PHOENIX (AP) — Arizona Superintendent of Public Instruction John Huppenthal broke down in tears Wednesday at the end of a news conference where he apologized for posting an anonymous blog comment that denigrated welfare recipients and other postings that were seen by some as racist.
Huppenthal was barely composed from the beginning of the packed news conference at the state Board of Education’s meeting room near the Capitol, but he finally lost his composure after about a half hour when he tried to explain how those comments had most affected his longtime assistant.
“We can imagine the emotional impact. I have talked to people who have been hurt by the hour,” Huppenthal said. The person I feel most — to the point of my own tears — is my assistant Merle. She has been with me for …. “
Huppenthal then broke down completely and left the room.
The state’s top education officials, however, said he would neither resign his position nor drop out of the Republican primary, where he faces a challenge from a conservative who is campaigning to get the state to drop new Common Core standards.
He also said he would not back away from his support for the standards “that are hugely controversial among the conservative elements of Arizona.”
Huppenthal has been peppered with criticism for a week, ever since it became public that he had posted on both conservative and liberal blogs under pseudonyms for several years.
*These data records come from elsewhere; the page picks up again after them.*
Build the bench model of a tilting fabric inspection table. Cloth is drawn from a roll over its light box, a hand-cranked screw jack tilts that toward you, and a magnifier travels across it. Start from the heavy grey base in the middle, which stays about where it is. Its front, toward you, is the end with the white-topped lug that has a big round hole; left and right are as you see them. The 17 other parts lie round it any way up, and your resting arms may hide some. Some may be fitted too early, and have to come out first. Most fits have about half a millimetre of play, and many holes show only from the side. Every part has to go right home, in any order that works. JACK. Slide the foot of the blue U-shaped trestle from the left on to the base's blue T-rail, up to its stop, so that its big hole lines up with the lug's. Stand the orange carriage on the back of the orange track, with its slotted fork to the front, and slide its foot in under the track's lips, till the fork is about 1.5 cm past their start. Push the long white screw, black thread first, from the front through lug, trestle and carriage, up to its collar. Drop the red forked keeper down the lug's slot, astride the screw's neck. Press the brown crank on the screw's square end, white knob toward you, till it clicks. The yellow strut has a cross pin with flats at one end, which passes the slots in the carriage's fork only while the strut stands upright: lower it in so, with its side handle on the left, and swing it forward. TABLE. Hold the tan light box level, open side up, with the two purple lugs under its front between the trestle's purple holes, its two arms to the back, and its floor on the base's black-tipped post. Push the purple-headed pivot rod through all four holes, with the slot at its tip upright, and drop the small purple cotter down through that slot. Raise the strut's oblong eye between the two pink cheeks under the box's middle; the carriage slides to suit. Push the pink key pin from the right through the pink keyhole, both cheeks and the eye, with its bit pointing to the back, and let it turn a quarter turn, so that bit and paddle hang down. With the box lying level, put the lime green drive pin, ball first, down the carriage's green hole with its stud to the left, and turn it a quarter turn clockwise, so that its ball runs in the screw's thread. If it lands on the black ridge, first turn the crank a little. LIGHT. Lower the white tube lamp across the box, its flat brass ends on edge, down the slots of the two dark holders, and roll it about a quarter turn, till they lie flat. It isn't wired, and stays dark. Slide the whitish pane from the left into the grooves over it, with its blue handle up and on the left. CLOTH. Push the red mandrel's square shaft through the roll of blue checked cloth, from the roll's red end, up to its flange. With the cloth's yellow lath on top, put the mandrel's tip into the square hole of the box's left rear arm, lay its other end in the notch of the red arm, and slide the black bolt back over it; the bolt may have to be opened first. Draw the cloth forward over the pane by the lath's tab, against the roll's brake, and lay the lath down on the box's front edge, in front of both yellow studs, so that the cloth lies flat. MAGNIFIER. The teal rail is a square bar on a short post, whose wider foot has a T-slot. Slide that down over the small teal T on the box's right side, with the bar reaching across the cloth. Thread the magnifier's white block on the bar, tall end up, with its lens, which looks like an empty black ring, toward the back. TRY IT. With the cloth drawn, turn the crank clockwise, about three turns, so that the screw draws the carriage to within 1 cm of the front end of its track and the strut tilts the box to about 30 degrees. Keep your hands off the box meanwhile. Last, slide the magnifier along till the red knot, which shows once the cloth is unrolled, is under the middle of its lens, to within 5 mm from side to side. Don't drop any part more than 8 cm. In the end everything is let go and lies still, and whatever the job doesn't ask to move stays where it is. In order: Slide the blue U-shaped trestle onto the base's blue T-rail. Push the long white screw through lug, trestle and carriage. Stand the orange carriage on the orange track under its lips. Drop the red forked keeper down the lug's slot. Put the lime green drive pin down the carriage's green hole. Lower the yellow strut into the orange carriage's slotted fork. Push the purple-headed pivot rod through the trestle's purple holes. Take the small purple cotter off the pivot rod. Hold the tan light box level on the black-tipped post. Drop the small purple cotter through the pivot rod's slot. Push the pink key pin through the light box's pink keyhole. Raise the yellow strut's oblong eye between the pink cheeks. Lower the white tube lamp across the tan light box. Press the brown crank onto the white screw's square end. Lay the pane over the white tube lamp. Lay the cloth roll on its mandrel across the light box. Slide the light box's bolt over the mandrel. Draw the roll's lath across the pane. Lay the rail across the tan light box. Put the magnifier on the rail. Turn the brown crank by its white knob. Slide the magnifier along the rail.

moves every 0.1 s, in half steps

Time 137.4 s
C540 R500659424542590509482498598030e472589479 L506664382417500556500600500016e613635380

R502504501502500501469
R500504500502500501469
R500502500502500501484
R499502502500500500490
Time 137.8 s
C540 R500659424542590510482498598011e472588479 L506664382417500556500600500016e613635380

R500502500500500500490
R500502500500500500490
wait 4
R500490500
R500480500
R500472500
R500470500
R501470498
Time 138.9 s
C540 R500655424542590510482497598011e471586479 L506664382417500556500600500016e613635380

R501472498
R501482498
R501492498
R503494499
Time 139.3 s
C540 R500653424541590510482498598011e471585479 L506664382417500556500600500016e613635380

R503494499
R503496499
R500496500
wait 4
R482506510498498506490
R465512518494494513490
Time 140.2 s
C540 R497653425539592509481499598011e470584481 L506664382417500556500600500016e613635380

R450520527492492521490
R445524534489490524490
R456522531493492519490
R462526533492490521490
Among the posts dating to 2011, when he took his current office, was one that denigrated both President Barack Obama and welfare recipients.
“Obama is rewarding the lazy pigs with food stamps (44 million people), air-conditioning, free health care, flat-screen TV’s (typical of “poor” families).”
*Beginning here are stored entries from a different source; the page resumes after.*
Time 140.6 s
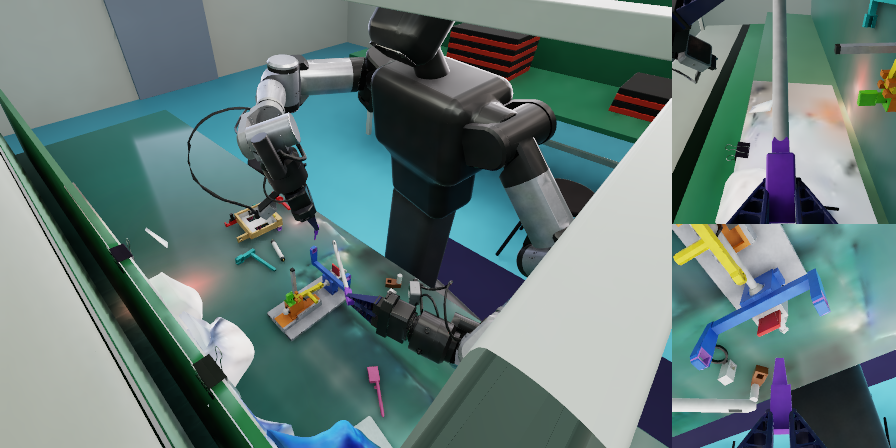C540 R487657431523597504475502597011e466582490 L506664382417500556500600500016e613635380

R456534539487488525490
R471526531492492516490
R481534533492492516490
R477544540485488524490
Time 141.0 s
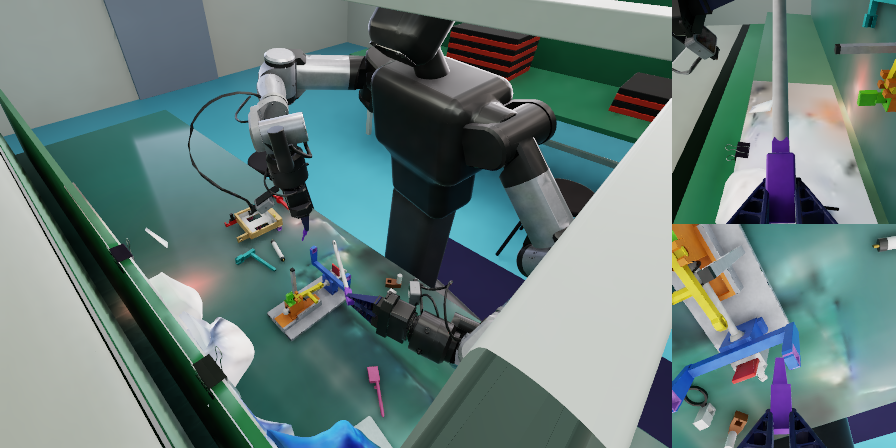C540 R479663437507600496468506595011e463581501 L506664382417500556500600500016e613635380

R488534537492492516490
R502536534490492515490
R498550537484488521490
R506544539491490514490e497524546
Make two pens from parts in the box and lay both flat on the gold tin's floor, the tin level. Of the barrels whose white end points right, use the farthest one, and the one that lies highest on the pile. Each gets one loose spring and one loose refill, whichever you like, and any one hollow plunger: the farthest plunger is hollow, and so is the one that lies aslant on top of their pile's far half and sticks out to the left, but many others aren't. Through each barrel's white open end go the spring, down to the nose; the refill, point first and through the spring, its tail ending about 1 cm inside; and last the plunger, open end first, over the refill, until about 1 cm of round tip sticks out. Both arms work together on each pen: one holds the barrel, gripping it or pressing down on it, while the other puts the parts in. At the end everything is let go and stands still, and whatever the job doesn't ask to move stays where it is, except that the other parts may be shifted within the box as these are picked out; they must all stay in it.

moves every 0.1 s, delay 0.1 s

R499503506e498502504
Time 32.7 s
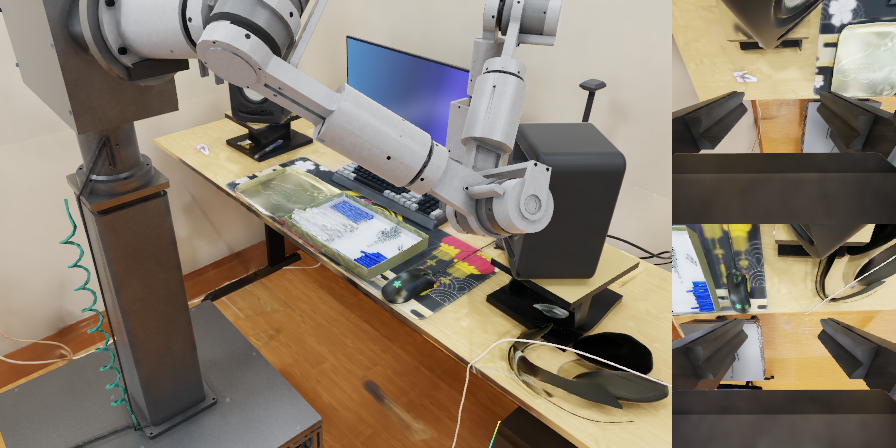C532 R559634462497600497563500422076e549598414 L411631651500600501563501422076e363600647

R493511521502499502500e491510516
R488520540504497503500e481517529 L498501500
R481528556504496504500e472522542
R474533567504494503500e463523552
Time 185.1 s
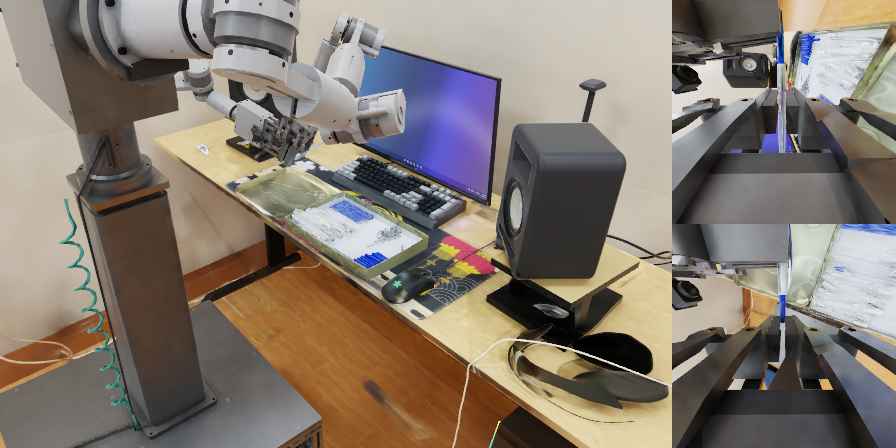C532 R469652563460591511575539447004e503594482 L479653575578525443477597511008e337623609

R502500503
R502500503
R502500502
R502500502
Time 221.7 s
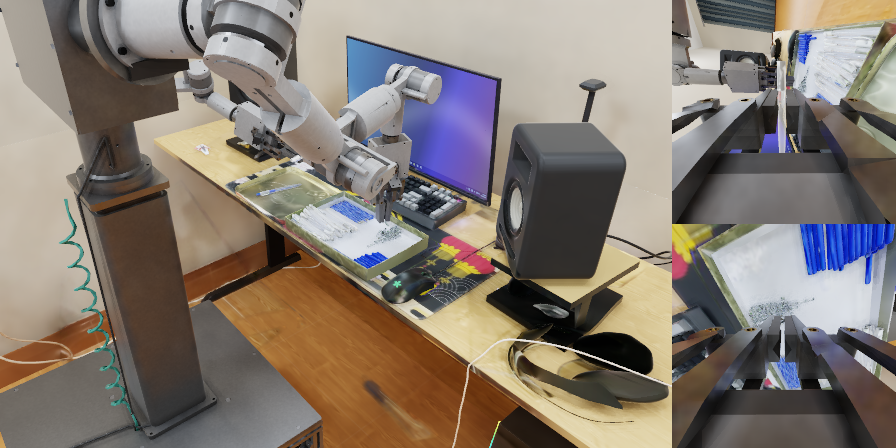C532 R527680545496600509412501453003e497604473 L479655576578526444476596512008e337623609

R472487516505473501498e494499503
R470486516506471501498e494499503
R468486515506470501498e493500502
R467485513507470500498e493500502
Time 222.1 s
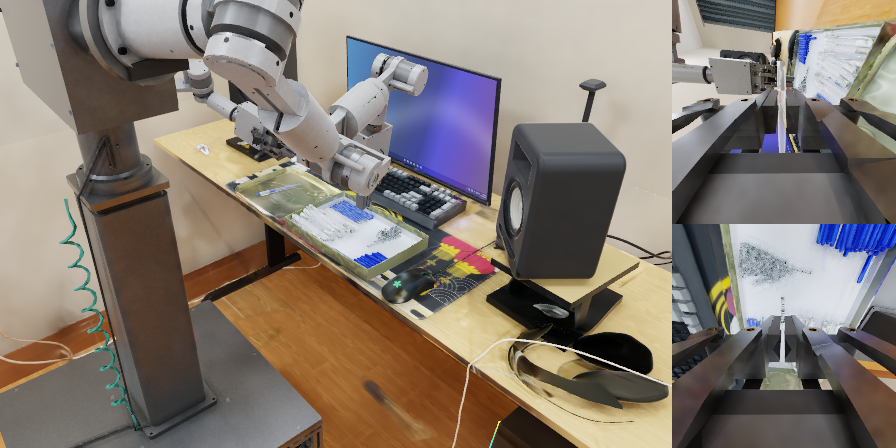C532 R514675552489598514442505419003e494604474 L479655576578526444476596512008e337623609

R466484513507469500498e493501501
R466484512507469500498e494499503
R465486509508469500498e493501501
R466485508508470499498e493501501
Another earlier set of comments that came to light this week credited former state Sen. Russell Pearce, the author of the state’s tough anti-illegal immigration law, with bringing down crime rates. But he went on to call on immigrant to assimilate, and quickly.
“No spanish radio stations, no spanish billboards, no spanish tv, no spanish newspapers,” he wrote. “This is America, speak English.”
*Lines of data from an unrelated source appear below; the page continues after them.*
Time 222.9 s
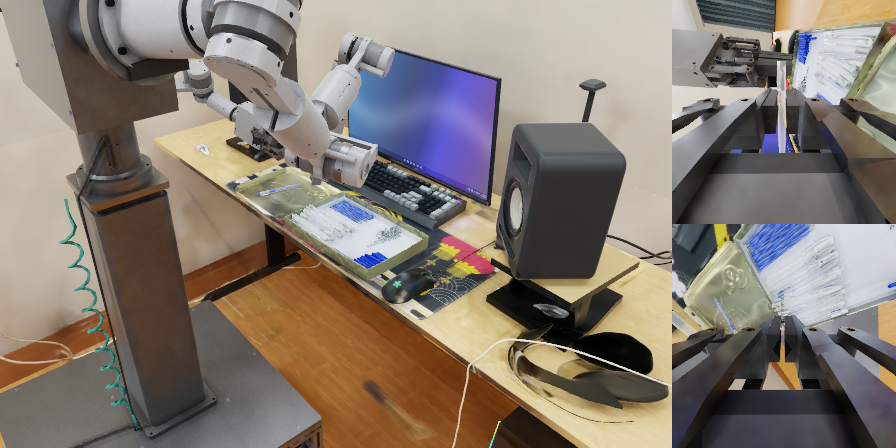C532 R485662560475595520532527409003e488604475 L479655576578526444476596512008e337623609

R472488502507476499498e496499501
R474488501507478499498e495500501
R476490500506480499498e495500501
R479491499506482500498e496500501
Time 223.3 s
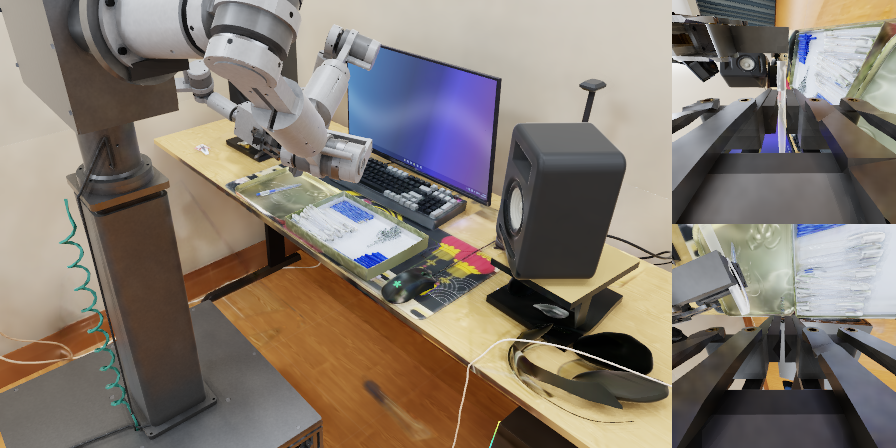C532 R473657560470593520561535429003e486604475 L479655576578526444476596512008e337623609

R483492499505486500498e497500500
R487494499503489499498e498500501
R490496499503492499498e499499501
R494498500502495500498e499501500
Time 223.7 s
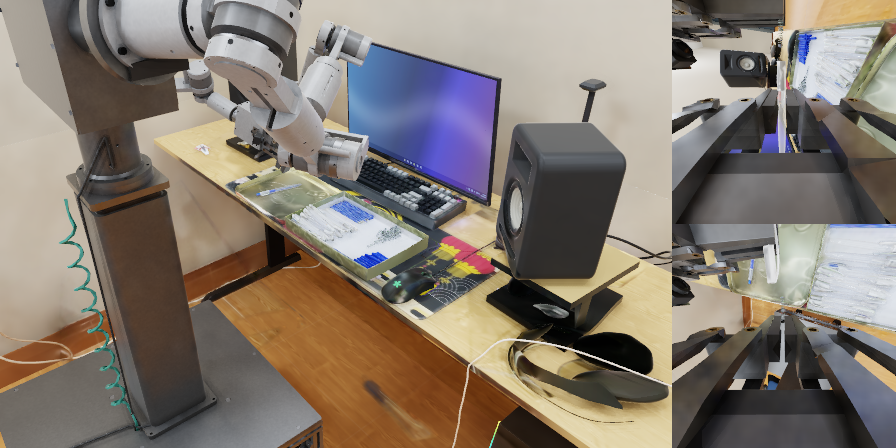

A former superintendent of public instruction, Lisa Graham Keegan, was among several community members who called Wednesday for Huppenthal to resign. She said his comments were so damaging that he can’t effectively lead the state’s school agency.
“The No. 1 issue for the person who holds the job of superintendent of public instruction is deep respect and community with the people that we serve and those that we work with,” said Keegan, who served from 1995-2001 as a Republican but now is an independent. “John Huppenthal’s comments have violated that sacred bond.”
Others at the news conference where Keegan spoke echoed her comments.
“We wouldn’t take the comments that John Huppenthal has said from a student body president. We wouldn’t take it from a principal at a school,” said Lawrence Robinson, a Roosevelt School District board member. “We certainly will not take it from the person responsible for representing all of our public schools and our education.”
Huppenthal faces a primary challenge from Diane Douglas, a conservative Republican who has attacked the incumbent for his support of the Common Core standards. Two Democrats, David Garcia and Sharon Thomas, are also in the race.